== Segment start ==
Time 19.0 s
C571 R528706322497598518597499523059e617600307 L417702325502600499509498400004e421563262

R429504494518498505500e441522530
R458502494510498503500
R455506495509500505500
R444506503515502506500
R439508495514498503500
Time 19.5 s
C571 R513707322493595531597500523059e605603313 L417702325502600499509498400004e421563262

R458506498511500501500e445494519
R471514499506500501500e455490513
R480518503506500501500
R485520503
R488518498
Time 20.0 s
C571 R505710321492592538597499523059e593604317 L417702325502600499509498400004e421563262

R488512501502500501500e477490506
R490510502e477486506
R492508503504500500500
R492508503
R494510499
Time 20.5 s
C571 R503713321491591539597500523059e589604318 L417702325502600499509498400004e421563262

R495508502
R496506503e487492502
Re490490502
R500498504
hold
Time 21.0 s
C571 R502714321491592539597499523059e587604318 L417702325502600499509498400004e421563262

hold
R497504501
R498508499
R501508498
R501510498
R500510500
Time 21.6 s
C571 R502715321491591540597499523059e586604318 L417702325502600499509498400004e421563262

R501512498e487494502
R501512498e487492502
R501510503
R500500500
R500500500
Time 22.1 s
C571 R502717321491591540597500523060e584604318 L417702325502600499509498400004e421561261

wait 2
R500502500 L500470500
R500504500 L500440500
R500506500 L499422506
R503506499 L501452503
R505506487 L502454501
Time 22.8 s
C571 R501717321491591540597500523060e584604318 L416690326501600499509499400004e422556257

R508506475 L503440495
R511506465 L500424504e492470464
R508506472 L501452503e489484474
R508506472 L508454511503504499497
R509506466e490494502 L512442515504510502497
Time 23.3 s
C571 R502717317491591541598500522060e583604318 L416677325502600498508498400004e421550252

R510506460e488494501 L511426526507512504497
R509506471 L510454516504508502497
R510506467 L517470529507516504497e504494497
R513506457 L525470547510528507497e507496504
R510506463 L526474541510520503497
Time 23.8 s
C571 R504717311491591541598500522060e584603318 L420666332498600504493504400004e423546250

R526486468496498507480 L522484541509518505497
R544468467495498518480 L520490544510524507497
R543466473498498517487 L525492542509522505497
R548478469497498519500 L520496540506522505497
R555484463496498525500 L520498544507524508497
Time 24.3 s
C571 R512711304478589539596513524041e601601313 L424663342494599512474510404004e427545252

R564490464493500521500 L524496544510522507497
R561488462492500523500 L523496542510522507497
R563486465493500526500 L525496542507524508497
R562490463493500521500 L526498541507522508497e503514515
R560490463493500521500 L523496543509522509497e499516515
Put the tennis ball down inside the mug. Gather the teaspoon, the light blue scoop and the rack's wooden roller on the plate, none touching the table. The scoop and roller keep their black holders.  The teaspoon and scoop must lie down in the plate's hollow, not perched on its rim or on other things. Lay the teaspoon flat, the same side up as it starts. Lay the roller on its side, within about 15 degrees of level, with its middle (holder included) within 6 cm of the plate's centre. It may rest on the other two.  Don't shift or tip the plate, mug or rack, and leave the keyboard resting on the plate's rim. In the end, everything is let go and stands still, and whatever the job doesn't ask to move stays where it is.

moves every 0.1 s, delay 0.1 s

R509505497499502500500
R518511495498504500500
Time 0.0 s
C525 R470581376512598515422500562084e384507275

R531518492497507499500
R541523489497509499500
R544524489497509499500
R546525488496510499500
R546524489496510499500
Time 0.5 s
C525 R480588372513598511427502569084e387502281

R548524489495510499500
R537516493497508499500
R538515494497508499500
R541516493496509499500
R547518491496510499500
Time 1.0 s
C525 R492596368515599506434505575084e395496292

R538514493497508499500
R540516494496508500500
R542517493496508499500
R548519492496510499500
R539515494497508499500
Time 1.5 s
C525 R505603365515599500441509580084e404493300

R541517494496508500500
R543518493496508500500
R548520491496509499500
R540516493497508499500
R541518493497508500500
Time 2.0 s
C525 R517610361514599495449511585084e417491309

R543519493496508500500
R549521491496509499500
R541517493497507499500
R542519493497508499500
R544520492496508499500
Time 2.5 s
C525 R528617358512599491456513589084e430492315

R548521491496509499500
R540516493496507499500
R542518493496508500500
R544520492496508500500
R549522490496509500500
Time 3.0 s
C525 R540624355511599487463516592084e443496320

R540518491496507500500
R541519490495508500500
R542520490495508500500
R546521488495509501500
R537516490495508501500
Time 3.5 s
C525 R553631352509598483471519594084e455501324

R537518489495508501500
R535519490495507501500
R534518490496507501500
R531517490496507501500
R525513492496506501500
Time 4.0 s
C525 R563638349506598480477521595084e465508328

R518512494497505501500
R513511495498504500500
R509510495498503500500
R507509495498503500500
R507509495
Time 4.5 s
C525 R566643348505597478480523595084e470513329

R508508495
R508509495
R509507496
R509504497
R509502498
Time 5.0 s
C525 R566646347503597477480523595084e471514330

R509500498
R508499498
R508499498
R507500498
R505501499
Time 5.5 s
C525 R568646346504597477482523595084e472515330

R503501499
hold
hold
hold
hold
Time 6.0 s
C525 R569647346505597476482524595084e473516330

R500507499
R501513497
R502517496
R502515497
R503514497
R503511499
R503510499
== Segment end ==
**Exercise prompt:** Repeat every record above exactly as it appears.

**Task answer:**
Time 19.0 s
C571 R528706322497598518597499523059e617600307 L417702325502600499509498400004e421563262

R429504494518498505500e441522530
R458502494510498503500
R455506495509500505500
R444506503515502506500
R439508495514498503500
Time 19.5 s
C571 R513707322493595531597500523059e605603313 L417702325502600499509498400004e421563262

R458506498511500501500e445494519
R471514499506500501500e455490513
R480518503506500501500
R485520503
R488518498
Time 20.0 s
C571 R505710321492592538597499523059e593604317 L417702325502600499509498400004e421563262

R488512501502500501500e477490506
R490510502e477486506
R492508503504500500500
R492508503
R494510499
Time 20.5 s
C571 R503713321491591539597500523059e589604318 L417702325502600499509498400004e421563262

R495508502
R496506503e487492502
Re490490502
R500498504
hold
Time 21.0 s
C571 R502714321491592539597499523059e587604318 L417702325502600499509498400004e421563262

hold
R497504501
R498508499
R501508498
R501510498
R500510500
Time 21.6 s
C571 R502715321491591540597499523059e586604318 L417702325502600499509498400004e421563262

R501512498e487494502
R501512498e487492502
R501510503
R500500500
R500500500
Time 22.1 s
C571 R502717321491591540597500523060e584604318 L417702325502600499509498400004e421561261

wait 2
R500502500 L500470500
R500504500 L500440500
R500506500 L499422506
R503506499 L501452503
R505506487 L502454501
Time 22.8 s
C571 R501717321491591540597500523060e584604318 L416690326501600499509499400004e422556257

R508506475 L503440495
R511506465 L500424504e492470464
R508506472 L501452503e489484474
R508506472 L508454511503504499497
R509506466e490494502 L512442515504510502497
Time 23.3 s
C571 R502717317491591541598500522060e583604318 L416677325502600498508498400004e421550252

R510506460e488494501 L511426526507512504497
R509506471 L510454516504508502497
R510506467 L517470529507516504497e504494497
R513506457 L525470547510528507497e507496504
R510506463 L526474541510520503497
Time 23.8 s
C571 R504717311491591541598500522060e584603318 L420666332498600504493504400004e423546250

R526486468496498507480 L522484541509518505497
R544468467495498518480 L520490544510524507497
R543466473498498517487 L525492542509522505497
R548478469497498519500 L520496540506522505497
R555484463496498525500 L520498544507524508497
Time 24.3 s
C571 R512711304478589539596513524041e601601313 L424663342494599512474510404004e427545252

R564490464493500521500 L524496544510522507497
R561488462492500523500 L523496542510522507497
R563486465493500526500 L525496542507524508497
R562490463493500521500 L526498541507522508497e503514515
R560490463493500521500 L523496543509522509497e499516515
Put the tennis ball down inside the mug. Gather the teaspoon, the light blue scoop and the rack's wooden roller on the plate, none touching the table. The scoop and roller keep their black holders.  The teaspoon and scoop must lie down in the plate's hollow, not perched on its rim or on other things. Lay the teaspoon flat, the same side up as it starts. Lay the roller on its side, within about 15 degrees of level, with its middle (holder included) within 6 cm of the plate's centre. It may rest on the other two.  Don't shift or tip the plate, mug or rack, and leave the keyboard resting on the plate's rim. In the end, everything is let go and stands still, and whatever the job doesn't ask to move stays where it is.

moves every 0.1 s, delay 0.1 s

R509505497499502500500
R518511495498504500500
Time 0.0 s
C525 R470581376512598515422500562084e384507275

R531518492497507499500
R541523489497509499500
R544524489497509499500
R546525488496510499500
R546524489496510499500
Time 0.5 s
C525 R480588372513598511427502569084e387502281

R548524489495510499500
R537516493497508499500
R538515494497508499500
R541516493496509499500
R547518491496510499500
Time 1.0 s
C525 R492596368515599506434505575084e395496292

R538514493497508499500
R540516494496508500500
R542517493496508499500
R548519492496510499500
R539515494497508499500
Time 1.5 s
C525 R505603365515599500441509580084e404493300

R541517494496508500500
R543518493496508500500
R548520491496509499500
R540516493497508499500
R541518493497508500500
Time 2.0 s
C525 R517610361514599495449511585084e417491309

R543519493496508500500
R549521491496509499500
R541517493497507499500
R542519493497508499500
R544520492496508499500
Time 2.5 s
C525 R528617358512599491456513589084e430492315

R548521491496509499500
R540516493496507499500
R542518493496508500500
R544520492496508500500
R549522490496509500500
Time 3.0 s
C525 R540624355511599487463516592084e443496320

R540518491496507500500
R541519490495508500500
R542520490495508500500
R546521488495509501500
R537516490495508501500
Time 3.5 s
C525 R553631352509598483471519594084e455501324

R537518489495508501500
R535519490495507501500
R534518490496507501500
R531517490496507501500
R525513492496506501500
Time 4.0 s
C525 R563638349506598480477521595084e465508328

R518512494497505501500
R513511495498504500500
R509510495498503500500
R507509495498503500500
R507509495
Time 4.5 s
C525 R566643348505597478480523595084e470513329

R508508495
R508509495
R509507496
R509504497
R509502498
Time 5.0 s
C525 R566646347503597477480523595084e471514330

R509500498
R508499498
R508499498
R507500498
R505501499
Time 5.5 s
C525 R568646346504597477482523595084e472515330

R503501499
hold
hold
hold
hold
Time 6.0 s
C525 R569647346505597476482524595084e473516330

R500507499
R501513497
R502517496
R502515497
R503514497
R503511499
R503510499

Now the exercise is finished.